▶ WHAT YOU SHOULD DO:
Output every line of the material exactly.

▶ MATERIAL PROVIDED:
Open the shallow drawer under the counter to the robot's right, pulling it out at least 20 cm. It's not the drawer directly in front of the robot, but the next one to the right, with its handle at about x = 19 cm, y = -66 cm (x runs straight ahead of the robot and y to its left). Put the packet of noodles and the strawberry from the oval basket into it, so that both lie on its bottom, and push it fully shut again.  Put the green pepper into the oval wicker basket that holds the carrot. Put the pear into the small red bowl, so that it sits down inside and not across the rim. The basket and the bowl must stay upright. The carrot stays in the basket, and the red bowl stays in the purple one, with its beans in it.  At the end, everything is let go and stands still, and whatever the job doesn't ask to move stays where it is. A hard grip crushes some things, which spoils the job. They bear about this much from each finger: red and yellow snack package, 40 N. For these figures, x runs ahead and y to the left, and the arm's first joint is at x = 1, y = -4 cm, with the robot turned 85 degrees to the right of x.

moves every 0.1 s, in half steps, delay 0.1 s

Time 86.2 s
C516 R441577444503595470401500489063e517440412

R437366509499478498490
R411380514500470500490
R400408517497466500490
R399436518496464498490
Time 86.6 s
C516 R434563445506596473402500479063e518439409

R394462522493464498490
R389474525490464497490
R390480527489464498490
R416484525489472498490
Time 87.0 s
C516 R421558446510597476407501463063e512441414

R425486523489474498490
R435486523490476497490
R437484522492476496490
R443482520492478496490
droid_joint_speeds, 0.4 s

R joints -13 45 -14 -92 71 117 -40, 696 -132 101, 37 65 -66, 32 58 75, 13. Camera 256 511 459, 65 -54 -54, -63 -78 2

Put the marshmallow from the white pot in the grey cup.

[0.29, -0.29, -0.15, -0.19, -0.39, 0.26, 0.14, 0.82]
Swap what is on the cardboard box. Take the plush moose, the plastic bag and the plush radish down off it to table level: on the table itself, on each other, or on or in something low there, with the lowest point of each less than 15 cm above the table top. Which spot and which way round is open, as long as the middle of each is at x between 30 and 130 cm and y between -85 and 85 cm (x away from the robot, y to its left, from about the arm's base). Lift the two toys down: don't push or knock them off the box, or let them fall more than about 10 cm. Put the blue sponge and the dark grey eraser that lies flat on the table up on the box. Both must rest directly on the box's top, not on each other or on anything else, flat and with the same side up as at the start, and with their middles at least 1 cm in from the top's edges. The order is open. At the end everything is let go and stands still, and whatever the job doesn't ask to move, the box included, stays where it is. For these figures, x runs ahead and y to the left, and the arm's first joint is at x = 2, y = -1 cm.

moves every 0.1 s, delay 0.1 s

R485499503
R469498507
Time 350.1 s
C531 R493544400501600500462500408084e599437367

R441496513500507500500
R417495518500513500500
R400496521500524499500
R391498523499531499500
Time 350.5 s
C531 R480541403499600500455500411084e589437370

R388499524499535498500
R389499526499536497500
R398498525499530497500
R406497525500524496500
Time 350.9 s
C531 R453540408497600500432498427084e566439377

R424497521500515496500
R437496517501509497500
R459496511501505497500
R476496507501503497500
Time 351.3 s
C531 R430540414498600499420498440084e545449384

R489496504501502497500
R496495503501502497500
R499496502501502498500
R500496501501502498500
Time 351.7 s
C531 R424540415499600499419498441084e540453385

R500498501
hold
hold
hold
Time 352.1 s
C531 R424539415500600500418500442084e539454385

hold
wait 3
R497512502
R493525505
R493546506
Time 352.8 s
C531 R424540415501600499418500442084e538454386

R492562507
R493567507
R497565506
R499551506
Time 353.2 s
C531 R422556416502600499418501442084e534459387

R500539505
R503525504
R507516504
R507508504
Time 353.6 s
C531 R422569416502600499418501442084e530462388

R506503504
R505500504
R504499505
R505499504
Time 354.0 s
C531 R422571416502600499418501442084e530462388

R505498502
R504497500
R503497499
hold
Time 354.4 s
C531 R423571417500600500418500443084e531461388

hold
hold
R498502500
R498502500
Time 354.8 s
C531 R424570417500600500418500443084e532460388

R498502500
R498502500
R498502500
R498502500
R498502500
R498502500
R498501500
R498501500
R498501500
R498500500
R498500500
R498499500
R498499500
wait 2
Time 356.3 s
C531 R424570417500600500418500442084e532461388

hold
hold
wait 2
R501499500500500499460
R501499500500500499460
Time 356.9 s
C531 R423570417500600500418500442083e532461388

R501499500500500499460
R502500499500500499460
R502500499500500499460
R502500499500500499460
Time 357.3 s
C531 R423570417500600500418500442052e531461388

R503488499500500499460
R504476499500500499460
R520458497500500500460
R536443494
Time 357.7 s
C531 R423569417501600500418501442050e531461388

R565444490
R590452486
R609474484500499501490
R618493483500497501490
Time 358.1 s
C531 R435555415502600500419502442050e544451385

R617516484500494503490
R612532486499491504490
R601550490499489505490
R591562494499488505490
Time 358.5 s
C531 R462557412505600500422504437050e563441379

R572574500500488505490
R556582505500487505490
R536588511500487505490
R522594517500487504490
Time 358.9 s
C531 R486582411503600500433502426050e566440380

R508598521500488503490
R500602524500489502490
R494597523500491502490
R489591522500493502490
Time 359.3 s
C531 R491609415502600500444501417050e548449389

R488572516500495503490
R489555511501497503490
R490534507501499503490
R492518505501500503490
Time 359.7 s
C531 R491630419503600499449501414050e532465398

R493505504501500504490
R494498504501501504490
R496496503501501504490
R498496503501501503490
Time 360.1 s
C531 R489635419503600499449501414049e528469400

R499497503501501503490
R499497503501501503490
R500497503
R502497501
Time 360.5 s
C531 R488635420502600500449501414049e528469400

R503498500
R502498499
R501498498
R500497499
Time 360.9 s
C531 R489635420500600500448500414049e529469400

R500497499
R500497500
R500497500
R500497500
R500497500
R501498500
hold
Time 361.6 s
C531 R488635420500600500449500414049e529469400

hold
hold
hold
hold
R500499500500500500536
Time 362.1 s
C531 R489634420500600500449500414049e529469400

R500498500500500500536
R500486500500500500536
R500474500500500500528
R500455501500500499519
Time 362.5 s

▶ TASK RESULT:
Open the shallow drawer under the counter to the robot's right, pulling it out at least 20 cm. It's not the drawer directly in front of the robot, but the next one to the right, with its handle at about x = 19 cm, y = -66 cm (x runs straight ahead of the robot and y to its left). Put the packet of noodles and the strawberry from the oval basket into it, so that both lie on its bottom, and push it fully shut again.  Put the green pepper into the oval wicker basket that holds the carrot. Put the pear into the small red bowl, so that it sits down inside and not across the rim. The basket and the bowl must stay upright. The carrot stays in the basket, and the red bowl stays in the purple one, with its beans in it.  At the end, everything is let go and stands still, and whatever the job doesn't ask to move stays where it is. A hard grip crushes some things, which spoils the job. They bear about this much from each finger: red and yellow snack package, 40 N. For these figures, x runs ahead and y to the left, and the arm's first joint is at x = 1, y = -4 cm, with the robot turned 85 degrees to the right of x.

moves every 0.1 s, in half steps, delay 0.1 s

Time 86.2 s
C516 R441577444503595470401500489063e517440412

R437366509499478498490
R411380514500470500490
R400408517497466500490
R399436518496464498490
Time 86.6 s
C516 R434563445506596473402500479063e518439409

R394462522493464498490
R389474525490464497490
R390480527489464498490
R416484525489472498490
Time 87.0 s
C516 R421558446510597476407501463063e512441414

R425486523489474498490
R435486523490476497490
R437484522492476496490
R443482520492478496490
droid_joint_speeds, 0.4 s

R joints -13 45 -14 -92 71 117 -40, 696 -132 101, 37 65 -66, 32 58 75, 13. Camera 256 511 459, 65 -54 -54, -63 -78 2

Put the marshmallow from the white pot in the grey cup.

[0.29, -0.29, -0.15, -0.19, -0.39, 0.26, 0.14, 0.82]
Swap what is on the cardboard box. Take the plush moose, the plastic bag and the plush radish down off it to table level: on the table itself, on each other, or on or in something low there, with the lowest point of each less than 15 cm above the table top. Which spot and which way round is open, as long as the middle of each is at x between 30 and 130 cm and y between -85 and 85 cm (x away from the robot, y to its left, from about the arm's base). Lift the two toys down: don't push or knock them off the box, or let them fall more than about 10 cm. Put the blue sponge and the dark grey eraser that lies flat on the table up on the box. Both must rest directly on the box's top, not on each other or on anything else, flat and with the same side up as at the start, and with their middles at least 1 cm in from the top's edges. The order is open. At the end everything is let go and stands still, and whatever the job doesn't ask to move, the box included, stays where it is. For these figures, x runs ahead and y to the left, and the arm's first joint is at x = 2, y = -1 cm.

moves every 0.1 s, delay 0.1 s

R485499503
R469498507
Time 350.1 s
C531 R493544400501600500462500408084e599437367

R441496513500507500500
R417495518500513500500
R400496521500524499500
R391498523499531499500
Time 350.5 s
C531 R480541403499600500455500411084e589437370

R388499524499535498500
R389499526499536497500
R398498525499530497500
R406497525500524496500
Time 350.9 s
C531 R453540408497600500432498427084e566439377

R424497521500515496500
R437496517501509497500
R459496511501505497500
R476496507501503497500
Time 351.3 s
C531 R430540414498600499420498440084e545449384

R489496504501502497500
R496495503501502497500
R499496502501502498500
R500496501501502498500
Time 351.7 s
C531 R424540415499600499419498441084e540453385

R500498501
hold
hold
hold
Time 352.1 s
C531 R424539415500600500418500442084e539454385

hold
wait 3
R497512502
R493525505
R493546506
Time 352.8 s
C531 R424540415501600499418500442084e538454386

R492562507
R493567507
R497565506
R499551506
Time 353.2 s
C531 R422556416502600499418501442084e534459387

R500539505
R503525504
R507516504
R507508504
Time 353.6 s
C531 R422569416502600499418501442084e530462388

R506503504
R505500504
R504499505
R505499504
Time 354.0 s
C531 R422571416502600499418501442084e530462388

R505498502
R504497500
R503497499
hold
Time 354.4 s
C531 R423571417500600500418500443084e531461388

hold
hold
R498502500
R498502500
Time 354.8 s
C531 R424570417500600500418500443084e532460388

R498502500
R498502500
R498502500
R498502500
R498502500
R498502500
R498501500
R498501500
R498501500
R498500500
R498500500
R498499500
R498499500
wait 2
Time 356.3 s
C531 R424570417500600500418500442084e532461388

hold
hold
wait 2
R501499500500500499460
R501499500500500499460
Time 356.9 s
C531 R423570417500600500418500442083e532461388

R501499500500500499460
R502500499500500499460
R502500499500500499460
R502500499500500499460
Time 357.3 s
C531 R423570417500600500418500442052e531461388

R503488499500500499460
R504476499500500499460
R520458497500500500460
R536443494
Time 357.7 s
C531 R423569417501600500418501442050e531461388

R565444490
R590452486
R609474484500499501490
R618493483500497501490
Time 358.1 s
C531 R435555415502600500419502442050e544451385

R617516484500494503490
R612532486499491504490
R601550490499489505490
R591562494499488505490
Time 358.5 s
C531 R462557412505600500422504437050e563441379

R572574500500488505490
R556582505500487505490
R536588511500487505490
R522594517500487504490
Time 358.9 s
C531 R486582411503600500433502426050e566440380

R508598521500488503490
R500602524500489502490
R494597523500491502490
R489591522500493502490
Time 359.3 s
C531 R491609415502600500444501417050e548449389

R488572516500495503490
R489555511501497503490
R490534507501499503490
R492518505501500503490
Time 359.7 s
C531 R491630419503600499449501414050e532465398

R493505504501500504490
R494498504501501504490
R496496503501501504490
R498496503501501503490
Time 360.1 s
C531 R489635419503600499449501414049e528469400

R499497503501501503490
R499497503501501503490
R500497503
R502497501
Time 360.5 s
C531 R488635420502600500449501414049e528469400

R503498500
R502498499
R501498498
R500497499
Time 360.9 s
C531 R489635420500600500448500414049e529469400

R500497499
R500497500
R500497500
R500497500
R500497500
R501498500
hold
Time 361.6 s
C531 R488635420500600500449500414049e529469400

hold
hold
hold
hold
R500499500500500500536
Time 362.1 s
C531 R489634420500600500449500414049e529469400

R500498500500500500536
R500486500500500500536
R500474500500500500528
R500455501500500499519
Time 362.5 s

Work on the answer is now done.